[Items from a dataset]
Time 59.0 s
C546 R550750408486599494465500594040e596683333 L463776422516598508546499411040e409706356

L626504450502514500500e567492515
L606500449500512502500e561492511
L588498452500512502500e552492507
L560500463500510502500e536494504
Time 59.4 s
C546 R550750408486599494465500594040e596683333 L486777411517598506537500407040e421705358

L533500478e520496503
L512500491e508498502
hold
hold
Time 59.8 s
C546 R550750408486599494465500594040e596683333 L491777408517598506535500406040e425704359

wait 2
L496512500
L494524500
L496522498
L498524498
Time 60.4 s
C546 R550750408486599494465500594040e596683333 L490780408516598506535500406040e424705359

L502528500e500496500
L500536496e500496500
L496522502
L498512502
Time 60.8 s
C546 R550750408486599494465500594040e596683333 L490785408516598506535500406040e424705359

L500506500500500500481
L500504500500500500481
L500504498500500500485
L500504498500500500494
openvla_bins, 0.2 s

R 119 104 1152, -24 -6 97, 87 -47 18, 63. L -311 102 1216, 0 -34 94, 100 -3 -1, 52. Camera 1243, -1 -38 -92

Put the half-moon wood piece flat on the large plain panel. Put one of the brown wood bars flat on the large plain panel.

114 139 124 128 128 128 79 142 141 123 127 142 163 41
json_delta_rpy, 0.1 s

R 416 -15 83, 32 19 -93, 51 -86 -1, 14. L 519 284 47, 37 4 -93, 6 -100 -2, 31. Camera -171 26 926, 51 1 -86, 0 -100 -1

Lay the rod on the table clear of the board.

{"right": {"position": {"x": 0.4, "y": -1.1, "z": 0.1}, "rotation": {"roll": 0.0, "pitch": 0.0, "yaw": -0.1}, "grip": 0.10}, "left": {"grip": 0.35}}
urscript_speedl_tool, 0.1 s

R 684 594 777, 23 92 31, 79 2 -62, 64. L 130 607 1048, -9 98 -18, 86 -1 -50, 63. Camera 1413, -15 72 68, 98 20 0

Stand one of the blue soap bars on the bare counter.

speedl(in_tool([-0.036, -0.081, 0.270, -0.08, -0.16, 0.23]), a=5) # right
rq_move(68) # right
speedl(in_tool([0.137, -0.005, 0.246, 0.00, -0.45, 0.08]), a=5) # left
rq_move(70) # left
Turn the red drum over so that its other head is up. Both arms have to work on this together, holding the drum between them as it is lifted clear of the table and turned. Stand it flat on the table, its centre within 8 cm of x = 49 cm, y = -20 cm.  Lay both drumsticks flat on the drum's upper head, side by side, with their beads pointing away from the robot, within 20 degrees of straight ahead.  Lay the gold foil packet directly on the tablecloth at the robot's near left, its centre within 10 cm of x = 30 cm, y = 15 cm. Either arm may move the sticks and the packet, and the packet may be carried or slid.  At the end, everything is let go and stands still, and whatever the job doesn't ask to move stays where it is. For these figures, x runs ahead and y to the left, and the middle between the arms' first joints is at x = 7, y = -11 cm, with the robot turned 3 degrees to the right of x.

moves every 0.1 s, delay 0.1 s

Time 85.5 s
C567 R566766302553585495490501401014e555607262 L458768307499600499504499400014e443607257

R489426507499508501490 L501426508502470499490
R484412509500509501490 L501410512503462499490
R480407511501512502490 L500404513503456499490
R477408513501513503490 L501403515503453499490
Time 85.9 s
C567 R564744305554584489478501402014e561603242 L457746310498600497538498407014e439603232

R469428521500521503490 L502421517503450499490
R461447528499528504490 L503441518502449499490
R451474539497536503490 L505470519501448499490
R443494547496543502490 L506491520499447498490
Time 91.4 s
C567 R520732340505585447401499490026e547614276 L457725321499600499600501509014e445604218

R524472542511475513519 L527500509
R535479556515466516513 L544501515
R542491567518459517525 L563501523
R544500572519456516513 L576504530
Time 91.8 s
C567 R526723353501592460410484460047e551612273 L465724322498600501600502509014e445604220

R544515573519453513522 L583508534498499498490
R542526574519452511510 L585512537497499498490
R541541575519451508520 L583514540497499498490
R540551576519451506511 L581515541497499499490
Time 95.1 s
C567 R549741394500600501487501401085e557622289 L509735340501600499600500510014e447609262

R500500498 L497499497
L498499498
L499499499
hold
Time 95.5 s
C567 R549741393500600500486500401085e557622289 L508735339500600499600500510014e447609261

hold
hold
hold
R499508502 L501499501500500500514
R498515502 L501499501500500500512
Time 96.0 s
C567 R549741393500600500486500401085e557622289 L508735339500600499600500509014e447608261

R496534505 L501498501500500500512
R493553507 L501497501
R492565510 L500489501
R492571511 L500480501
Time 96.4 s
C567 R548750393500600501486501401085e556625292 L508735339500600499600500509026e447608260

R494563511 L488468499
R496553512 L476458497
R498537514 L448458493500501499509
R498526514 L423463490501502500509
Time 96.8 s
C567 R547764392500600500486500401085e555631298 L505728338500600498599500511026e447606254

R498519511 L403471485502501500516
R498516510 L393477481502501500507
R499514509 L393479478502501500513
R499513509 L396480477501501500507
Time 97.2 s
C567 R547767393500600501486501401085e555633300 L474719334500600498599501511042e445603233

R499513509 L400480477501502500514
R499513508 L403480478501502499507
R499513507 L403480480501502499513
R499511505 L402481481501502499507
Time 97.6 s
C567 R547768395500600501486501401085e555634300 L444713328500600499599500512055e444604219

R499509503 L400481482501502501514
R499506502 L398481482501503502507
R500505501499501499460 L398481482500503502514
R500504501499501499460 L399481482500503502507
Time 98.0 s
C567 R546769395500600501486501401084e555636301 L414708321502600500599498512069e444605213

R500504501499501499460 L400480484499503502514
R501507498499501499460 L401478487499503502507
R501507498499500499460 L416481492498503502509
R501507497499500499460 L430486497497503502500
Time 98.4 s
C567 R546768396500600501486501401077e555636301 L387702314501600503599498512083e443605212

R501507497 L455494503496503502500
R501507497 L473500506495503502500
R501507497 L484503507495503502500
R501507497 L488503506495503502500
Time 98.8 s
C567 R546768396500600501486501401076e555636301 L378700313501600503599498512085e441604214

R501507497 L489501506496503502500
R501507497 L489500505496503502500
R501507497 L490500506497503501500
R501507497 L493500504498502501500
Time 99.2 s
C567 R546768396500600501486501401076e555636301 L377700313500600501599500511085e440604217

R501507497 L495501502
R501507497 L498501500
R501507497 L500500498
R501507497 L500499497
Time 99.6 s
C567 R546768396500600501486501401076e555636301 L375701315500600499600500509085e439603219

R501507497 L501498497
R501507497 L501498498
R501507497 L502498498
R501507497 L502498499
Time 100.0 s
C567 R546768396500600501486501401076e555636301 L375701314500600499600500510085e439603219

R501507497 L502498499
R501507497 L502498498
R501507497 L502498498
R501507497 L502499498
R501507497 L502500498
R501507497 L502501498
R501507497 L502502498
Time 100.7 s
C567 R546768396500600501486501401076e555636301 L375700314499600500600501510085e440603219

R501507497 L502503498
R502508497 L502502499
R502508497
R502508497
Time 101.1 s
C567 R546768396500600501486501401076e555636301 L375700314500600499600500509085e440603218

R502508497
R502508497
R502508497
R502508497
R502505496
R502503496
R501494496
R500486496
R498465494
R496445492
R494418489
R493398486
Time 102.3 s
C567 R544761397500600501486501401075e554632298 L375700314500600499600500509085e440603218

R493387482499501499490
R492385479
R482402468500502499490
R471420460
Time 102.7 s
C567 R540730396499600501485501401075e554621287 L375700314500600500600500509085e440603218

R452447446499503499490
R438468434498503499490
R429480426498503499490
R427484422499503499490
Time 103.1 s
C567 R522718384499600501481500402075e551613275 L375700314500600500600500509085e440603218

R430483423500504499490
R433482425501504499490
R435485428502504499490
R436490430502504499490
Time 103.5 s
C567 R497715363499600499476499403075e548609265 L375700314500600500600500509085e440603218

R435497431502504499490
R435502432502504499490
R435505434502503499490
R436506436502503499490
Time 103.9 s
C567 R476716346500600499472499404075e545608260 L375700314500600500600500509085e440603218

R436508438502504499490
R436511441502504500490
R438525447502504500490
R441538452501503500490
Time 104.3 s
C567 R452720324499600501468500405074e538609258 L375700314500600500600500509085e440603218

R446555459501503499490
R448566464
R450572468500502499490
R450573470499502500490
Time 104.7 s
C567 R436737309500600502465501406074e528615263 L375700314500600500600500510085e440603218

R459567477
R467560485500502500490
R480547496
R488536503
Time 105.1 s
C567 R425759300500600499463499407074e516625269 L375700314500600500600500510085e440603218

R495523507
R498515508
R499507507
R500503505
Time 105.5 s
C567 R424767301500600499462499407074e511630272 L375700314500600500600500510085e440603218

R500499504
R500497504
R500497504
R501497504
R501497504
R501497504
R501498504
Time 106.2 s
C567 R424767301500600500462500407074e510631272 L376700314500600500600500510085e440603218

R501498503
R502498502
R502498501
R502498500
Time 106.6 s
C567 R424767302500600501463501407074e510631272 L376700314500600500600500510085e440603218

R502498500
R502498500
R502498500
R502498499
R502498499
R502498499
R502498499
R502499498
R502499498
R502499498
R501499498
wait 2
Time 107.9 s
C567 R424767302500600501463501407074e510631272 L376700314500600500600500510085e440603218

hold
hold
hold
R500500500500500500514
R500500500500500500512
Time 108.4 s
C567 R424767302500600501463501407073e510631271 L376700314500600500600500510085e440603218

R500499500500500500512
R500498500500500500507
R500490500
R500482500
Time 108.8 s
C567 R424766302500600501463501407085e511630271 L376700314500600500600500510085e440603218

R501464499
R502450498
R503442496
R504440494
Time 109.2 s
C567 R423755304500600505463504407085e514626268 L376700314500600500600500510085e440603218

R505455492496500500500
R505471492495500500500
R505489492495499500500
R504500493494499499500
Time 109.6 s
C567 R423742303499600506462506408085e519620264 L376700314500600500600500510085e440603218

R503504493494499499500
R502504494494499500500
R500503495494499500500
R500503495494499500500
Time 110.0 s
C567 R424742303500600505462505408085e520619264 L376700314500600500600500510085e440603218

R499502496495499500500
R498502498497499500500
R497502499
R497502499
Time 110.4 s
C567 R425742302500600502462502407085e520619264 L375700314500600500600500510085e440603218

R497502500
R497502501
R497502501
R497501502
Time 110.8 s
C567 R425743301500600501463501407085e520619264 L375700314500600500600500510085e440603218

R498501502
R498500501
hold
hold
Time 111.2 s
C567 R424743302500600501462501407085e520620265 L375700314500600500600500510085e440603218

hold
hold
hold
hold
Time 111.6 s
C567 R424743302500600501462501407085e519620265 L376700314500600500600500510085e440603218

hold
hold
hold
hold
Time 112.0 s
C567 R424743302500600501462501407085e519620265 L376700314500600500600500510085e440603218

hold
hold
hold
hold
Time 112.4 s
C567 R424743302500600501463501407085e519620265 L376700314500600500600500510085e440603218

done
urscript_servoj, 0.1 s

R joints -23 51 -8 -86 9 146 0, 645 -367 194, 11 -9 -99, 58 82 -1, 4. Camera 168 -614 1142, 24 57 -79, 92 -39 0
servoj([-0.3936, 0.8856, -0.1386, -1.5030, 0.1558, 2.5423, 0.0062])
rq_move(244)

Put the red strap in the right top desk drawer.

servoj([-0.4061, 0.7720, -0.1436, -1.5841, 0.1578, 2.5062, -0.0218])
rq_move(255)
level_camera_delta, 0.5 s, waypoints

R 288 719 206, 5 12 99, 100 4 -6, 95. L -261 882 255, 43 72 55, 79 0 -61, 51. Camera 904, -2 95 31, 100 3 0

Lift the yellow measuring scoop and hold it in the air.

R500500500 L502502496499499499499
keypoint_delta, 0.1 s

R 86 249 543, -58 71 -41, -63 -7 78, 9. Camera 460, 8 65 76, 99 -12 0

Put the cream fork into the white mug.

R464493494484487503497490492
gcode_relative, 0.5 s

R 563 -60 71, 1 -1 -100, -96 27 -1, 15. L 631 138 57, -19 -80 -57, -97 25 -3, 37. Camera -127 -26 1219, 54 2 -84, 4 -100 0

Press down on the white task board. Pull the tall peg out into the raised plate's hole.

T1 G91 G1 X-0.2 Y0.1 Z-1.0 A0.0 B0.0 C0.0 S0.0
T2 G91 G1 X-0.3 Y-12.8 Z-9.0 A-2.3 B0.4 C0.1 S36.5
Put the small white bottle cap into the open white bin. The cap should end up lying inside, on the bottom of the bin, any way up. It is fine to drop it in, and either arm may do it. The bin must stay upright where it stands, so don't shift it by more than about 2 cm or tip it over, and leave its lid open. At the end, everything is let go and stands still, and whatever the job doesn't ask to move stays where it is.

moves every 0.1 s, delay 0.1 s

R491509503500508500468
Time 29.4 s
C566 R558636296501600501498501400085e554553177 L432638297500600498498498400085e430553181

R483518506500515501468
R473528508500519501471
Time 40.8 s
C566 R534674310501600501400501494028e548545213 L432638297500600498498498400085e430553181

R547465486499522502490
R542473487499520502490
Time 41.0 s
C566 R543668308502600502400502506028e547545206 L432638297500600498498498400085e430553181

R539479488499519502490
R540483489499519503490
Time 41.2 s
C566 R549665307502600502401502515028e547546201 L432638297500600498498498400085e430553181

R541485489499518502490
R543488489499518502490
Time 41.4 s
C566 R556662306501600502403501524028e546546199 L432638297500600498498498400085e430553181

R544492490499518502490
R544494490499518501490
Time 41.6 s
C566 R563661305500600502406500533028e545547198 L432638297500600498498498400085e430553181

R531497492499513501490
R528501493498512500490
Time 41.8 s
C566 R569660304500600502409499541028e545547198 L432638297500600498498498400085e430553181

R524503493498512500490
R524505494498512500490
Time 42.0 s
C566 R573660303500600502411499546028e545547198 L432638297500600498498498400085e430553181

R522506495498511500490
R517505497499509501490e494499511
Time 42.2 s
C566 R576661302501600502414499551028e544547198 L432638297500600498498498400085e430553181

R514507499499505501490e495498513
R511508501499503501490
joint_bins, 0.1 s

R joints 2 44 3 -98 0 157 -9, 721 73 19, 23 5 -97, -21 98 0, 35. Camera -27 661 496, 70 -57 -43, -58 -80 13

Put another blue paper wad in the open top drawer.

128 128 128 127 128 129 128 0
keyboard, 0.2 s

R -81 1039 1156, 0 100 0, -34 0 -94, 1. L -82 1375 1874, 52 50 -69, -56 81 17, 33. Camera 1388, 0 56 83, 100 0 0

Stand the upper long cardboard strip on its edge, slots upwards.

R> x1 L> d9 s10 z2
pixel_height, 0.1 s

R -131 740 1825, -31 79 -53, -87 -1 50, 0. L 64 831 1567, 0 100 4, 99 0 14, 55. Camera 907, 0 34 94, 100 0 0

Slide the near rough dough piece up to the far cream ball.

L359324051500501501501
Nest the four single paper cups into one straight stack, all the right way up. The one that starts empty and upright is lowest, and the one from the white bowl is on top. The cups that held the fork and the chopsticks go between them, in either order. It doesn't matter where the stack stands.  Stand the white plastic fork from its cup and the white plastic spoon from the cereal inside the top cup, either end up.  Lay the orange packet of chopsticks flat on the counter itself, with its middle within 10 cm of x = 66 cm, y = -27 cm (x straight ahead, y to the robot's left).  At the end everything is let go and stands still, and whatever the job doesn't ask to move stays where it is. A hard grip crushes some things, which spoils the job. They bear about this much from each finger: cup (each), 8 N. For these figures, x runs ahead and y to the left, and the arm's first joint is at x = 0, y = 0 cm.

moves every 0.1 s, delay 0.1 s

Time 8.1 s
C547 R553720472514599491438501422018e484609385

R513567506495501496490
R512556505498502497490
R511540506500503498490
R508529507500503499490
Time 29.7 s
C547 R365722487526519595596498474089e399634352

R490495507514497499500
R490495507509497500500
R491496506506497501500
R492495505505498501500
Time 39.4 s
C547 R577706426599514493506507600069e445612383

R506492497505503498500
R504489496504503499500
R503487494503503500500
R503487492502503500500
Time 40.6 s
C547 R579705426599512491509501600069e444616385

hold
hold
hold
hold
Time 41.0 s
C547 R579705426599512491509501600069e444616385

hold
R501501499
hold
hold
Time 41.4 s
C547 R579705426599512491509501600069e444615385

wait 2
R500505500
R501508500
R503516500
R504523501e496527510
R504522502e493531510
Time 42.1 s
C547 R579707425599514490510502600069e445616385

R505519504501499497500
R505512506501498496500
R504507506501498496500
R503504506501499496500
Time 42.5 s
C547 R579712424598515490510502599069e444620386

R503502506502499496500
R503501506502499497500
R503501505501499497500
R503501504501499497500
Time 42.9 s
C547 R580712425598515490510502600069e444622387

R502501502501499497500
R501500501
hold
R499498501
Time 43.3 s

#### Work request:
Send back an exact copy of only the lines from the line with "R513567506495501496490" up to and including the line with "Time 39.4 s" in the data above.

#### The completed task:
R513567506495501496490
R512556505498502497490
R511540506500503498490
R508529507500503499490
Time 29.7 s
C547 R365722487526519595596498474089e399634352

R490495507514497499500
R490495507509497500500
R491496506506497501500
R492495505505498501500
Time 39.4 s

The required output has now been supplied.